I have the following dictionary which I want to split the lists into two distinct lists with different keys.
{
"industry": [
[
"IT Services and IT Consulting",
"New York City, NY"
],
[
"IT Services and IT Consulting",
"La Jolla, California"
],
[
"Software Development",
"Atlanta, GA"
]
]
}
I am expecting to have as output:
{
"industry": [
"IT Services and IT Consulting",
"IT Services and IT Consulting",
"Software Development"
],
"country": [
"New York City, NY",
"La Jolla, California",
"Atlanta, GA"
]
}
CodePudding user response:
d = {
"industry": [
[
"IT Services and IT Consulting",
"New York City, NY"
],
[
"IT Services and IT Consulting",
"La Jolla, California"
],
[
"Software Development",
"Atlanta, GA"
]
]
}
res = {
'industry': [t[0] for t in d['industry']],
'country': [t[1] for t in d['industry']]
}
print(res)
prints
{'industry': ['IT Services and IT Consulting',
'IT Services and IT Consulting',
'Software Development'],
'country': ['New York City, NY', 'La Jolla, California', 'Atlanta, GA']}
Alternative solution:
industry, country = list(zip(*d['industry']))

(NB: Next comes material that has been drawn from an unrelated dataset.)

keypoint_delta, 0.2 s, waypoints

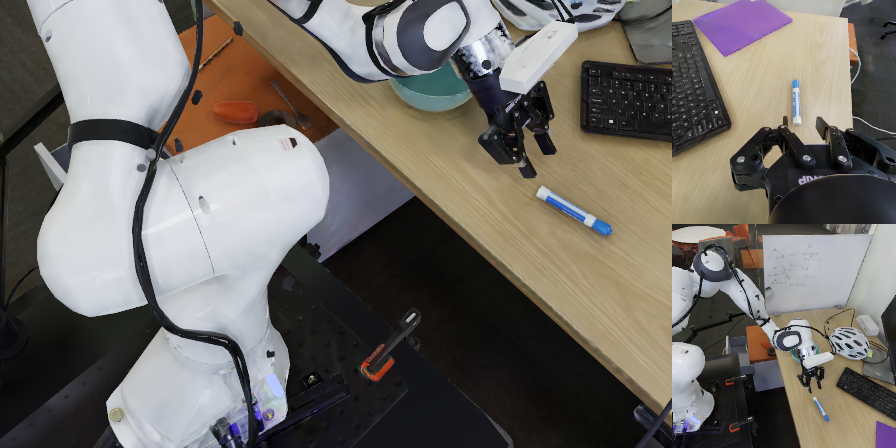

res = {'industry': industry, 'country': country}
Explanation: Given your dictionary d
, create a new dictionary res
by iterating over each tuple t = (industry, country)
in the list d["industry"]
and using the first element t[0] = industry
for the "industry"
list in res
and the second element t[1] = country
for the "country"
list in res
via a list comprehension ([_ for _ in _]
).
CodePudding user response:
Here is a solution using zip
to transpose the data, then to combine it to the header to form an new dictionary:
d = {'industry': [['IT Services and IT Consulting', 'New York City, NY'],
['IT Services and IT Consulting', 'La Jolla, California'],
['Software Development', 'Atlanta, GA']]
}
out = dict(zip(['industry', 'country'], map(list, zip(*d['industry']))))
output:
{'industry': ['IT Services and IT Consulting',
'IT Services and IT Consulting',
'Software Development'],
'country': ['New York City, NY',
'La Jolla, California',
'Atlanta, GA']}
CodePudding user response:
Alternative solution with pandas
:
import pandas as pd
df = pd.DataFrame(your_dict)
df.industry.agg(pd.Series).rename(columns={0:'industry', 1:'country'}).to_dict()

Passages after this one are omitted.